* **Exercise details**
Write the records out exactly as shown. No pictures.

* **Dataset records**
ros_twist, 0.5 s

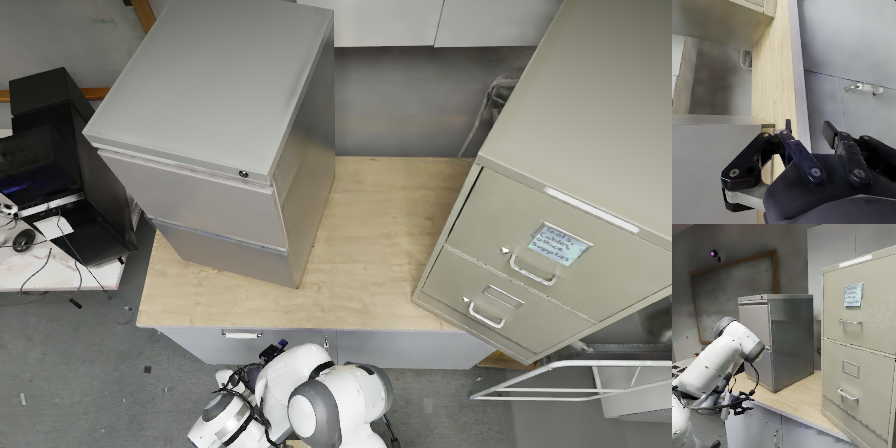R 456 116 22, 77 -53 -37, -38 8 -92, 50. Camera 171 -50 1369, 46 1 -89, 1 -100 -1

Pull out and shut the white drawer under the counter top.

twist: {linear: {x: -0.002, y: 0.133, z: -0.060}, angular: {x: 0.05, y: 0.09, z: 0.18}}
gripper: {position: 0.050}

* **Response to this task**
ros_twist, 0.5 s

R 456 116 22, 77 -53 -37, -38 8 -92, 50. Camera 171 -50 1369, 46 1 -89, 1 -100 -1

Pull out and shut the white drawer under the counter top.

twist: {linear: {x: -0.002, y: 0.133, z: -0.060}, angular: {x: 0.05, y: 0.09, z: 0.18}}
gripper: {position: 0.050}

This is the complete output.